Would she also see Rainier in the evening? It was hard to say, and she tried not to dwell on the question and its inevitable and disappointing answer too long.
Just as she returned to her desk, her private line rang.
"Hello?" she said, her heart speeding up as it always did in that fragment of a second between her greeting and that of the person on the other end of the line. Who could it be? What escape might the call provide?
"Gracie? It's Prudy. How are you?" Her friend's voice was buoyant, effusive in its long American vowels. They had been talking on the phone for nearly twenty years, since the end of their Barbizon days when they'd lived down the hall from each other, and Grace was so grateful for this piece of plastic that allowed them to stay in touch across continents and oceans.

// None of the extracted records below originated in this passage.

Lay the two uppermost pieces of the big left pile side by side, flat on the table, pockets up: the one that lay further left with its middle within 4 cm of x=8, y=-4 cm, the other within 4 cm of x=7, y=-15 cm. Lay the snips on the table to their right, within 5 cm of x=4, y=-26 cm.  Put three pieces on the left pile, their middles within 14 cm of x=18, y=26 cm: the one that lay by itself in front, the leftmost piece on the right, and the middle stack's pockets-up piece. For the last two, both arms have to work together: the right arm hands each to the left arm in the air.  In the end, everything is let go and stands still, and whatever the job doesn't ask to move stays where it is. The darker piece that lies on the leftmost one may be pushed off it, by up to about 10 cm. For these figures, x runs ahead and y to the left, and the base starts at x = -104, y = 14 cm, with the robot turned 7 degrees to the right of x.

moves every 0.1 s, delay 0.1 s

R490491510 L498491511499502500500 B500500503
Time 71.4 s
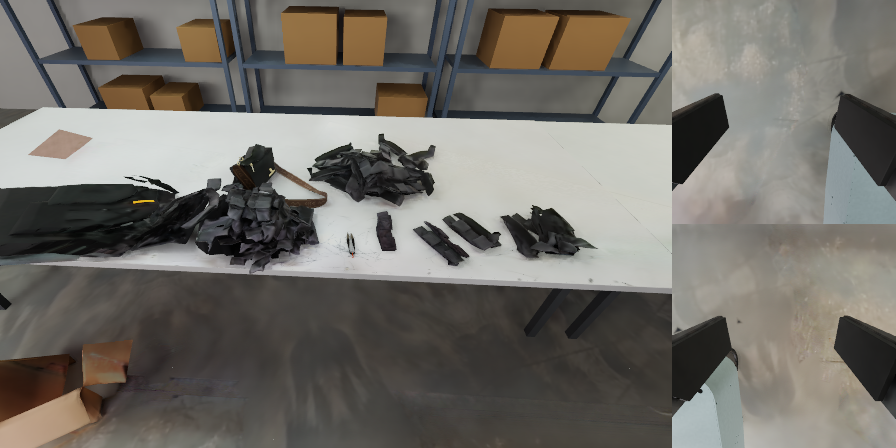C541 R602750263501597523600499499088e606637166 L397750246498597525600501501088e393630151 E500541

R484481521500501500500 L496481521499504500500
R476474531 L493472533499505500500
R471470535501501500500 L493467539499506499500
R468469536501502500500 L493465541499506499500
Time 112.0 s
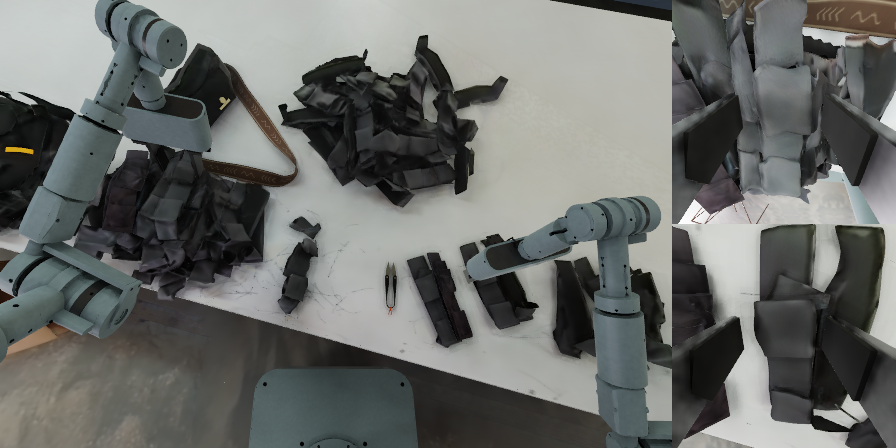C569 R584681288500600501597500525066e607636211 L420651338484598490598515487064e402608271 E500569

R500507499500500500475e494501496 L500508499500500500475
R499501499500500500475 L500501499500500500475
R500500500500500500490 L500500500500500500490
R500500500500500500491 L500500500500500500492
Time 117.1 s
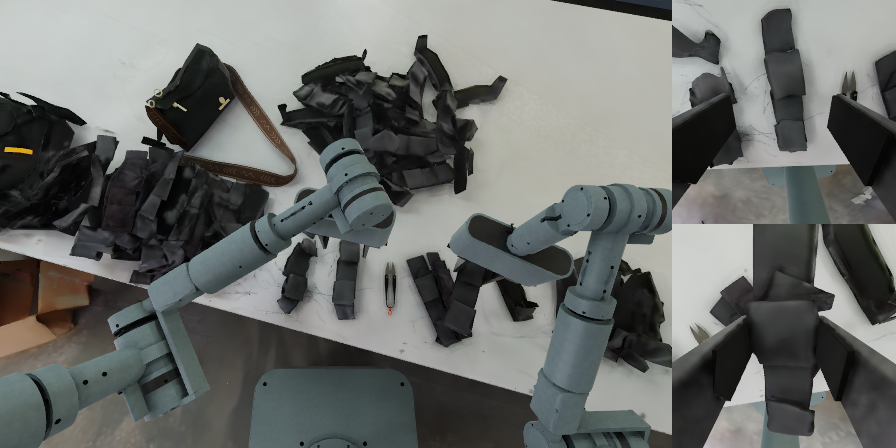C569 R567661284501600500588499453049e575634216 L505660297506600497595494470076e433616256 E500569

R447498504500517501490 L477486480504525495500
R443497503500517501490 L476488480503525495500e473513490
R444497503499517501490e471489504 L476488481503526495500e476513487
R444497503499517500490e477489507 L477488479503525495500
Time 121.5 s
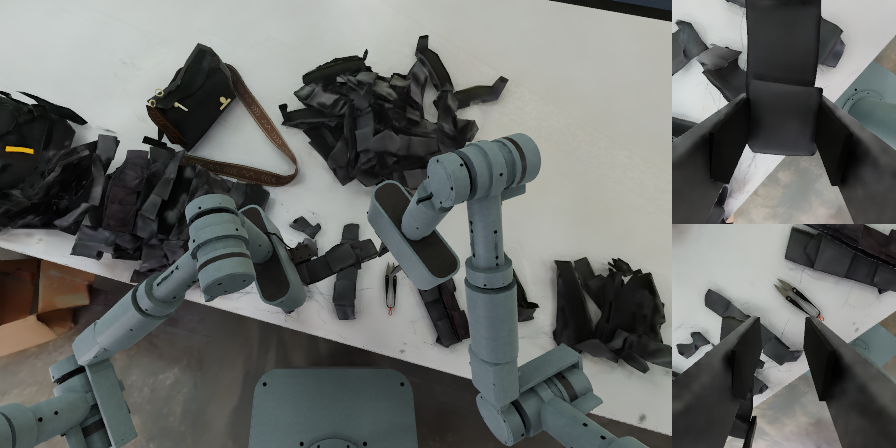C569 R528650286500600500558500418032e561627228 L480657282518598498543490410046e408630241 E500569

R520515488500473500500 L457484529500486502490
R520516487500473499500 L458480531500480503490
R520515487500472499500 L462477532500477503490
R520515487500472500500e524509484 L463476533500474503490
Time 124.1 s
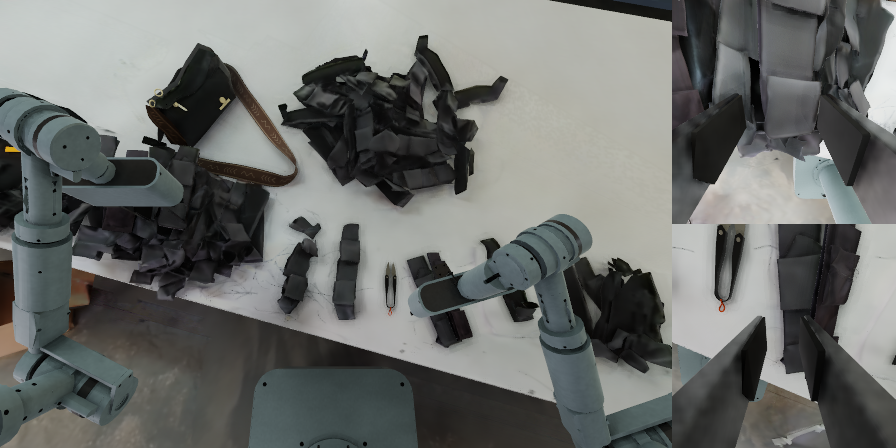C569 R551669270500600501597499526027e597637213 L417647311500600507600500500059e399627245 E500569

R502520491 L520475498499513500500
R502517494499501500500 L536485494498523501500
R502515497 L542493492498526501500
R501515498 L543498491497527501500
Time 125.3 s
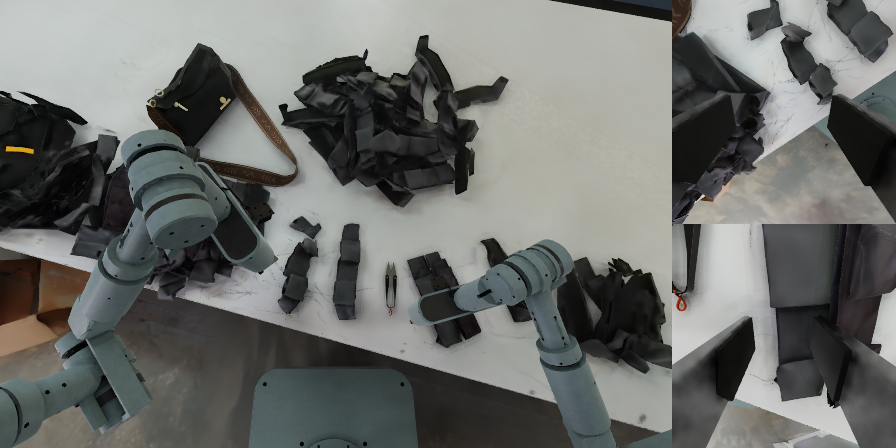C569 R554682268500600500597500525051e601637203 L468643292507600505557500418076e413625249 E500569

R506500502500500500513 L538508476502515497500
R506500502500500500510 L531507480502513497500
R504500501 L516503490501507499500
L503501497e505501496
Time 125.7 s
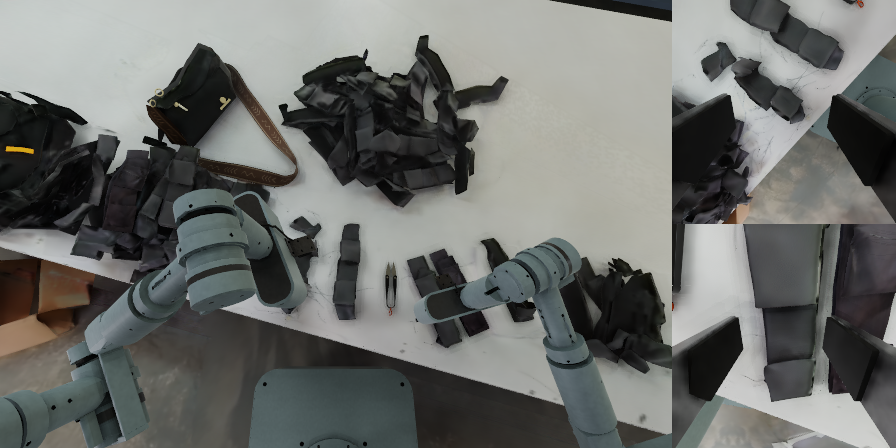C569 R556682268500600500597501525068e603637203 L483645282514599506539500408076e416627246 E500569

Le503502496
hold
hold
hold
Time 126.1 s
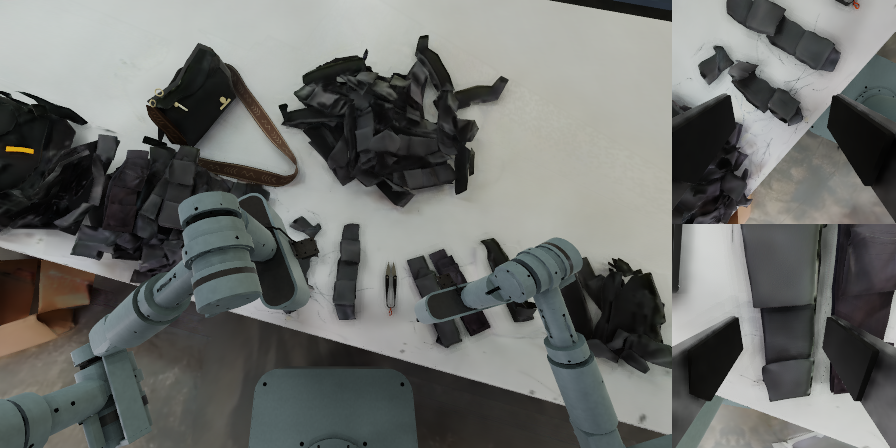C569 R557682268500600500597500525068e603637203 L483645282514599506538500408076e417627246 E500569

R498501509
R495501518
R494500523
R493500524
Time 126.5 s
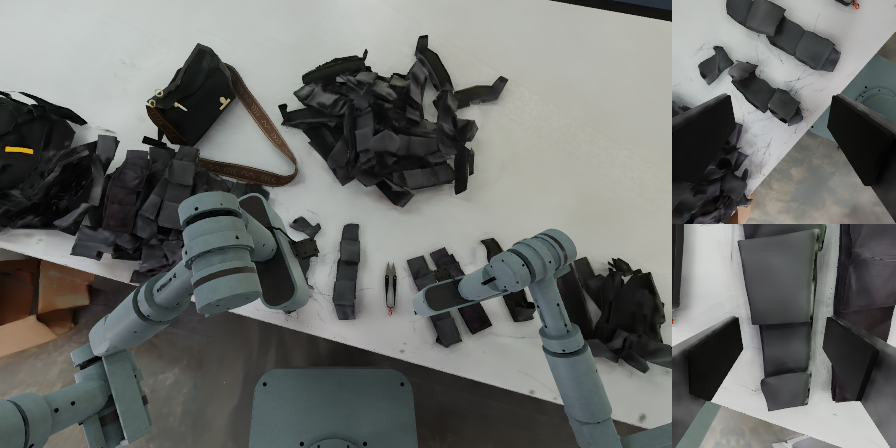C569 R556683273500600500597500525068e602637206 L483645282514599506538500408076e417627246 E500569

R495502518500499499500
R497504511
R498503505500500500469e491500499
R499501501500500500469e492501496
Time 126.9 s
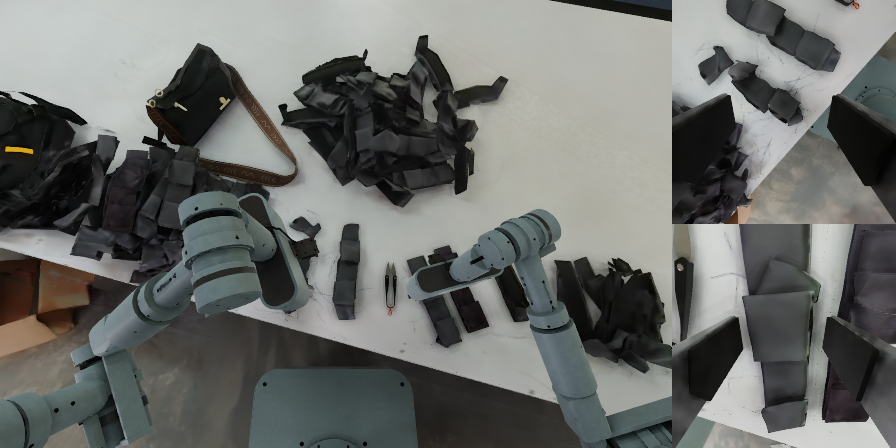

Grace blew out a gust of air and slouched back in her chair. She, too, was glad to be speaking to an old friend. A small but wonderful escape. "I'm all right, Prudy. Can't complain, except about turning forty in a few months. Rainier's after me for a gift and a party."
"You know you sound like a princess, right?" Prudy teased.
"Oh, I know, and the worst kind, too. Still. This business of getting older is nothing to sneeze at. What did you do for your fortieth?"
"I took myself to a movie and ate a tub of popcorn in the dark, then went home and drank a bottle of very good red wine."
"You mean Arthur didn't do anything for you?"
"I told him not to. Careful what you ask for. If I were you, I'd ask for a trip to India. You used to love to travel to exotic places. Or Egypt. See one of the Seven Wonders."
The trumpeting whine of an elephant and the windy flap of its ears flashed to Grace's mind. She'd gone all the way to Africa just to make a movie with Clark Gable and celebrated her twenty-third birthday in the French Congo. "You know, you're right," said Grace, feeling something inside her loosen at the suggestion that she could be that girl once again.
Then it tighetened as hard as a rock. Rainier preferred not to travel much farther than the States, and she suspected going to India by herself would raise far too many eyebrows. But, "I'll think about it," she told Prudy, and wondered if her old friend knew she was lying.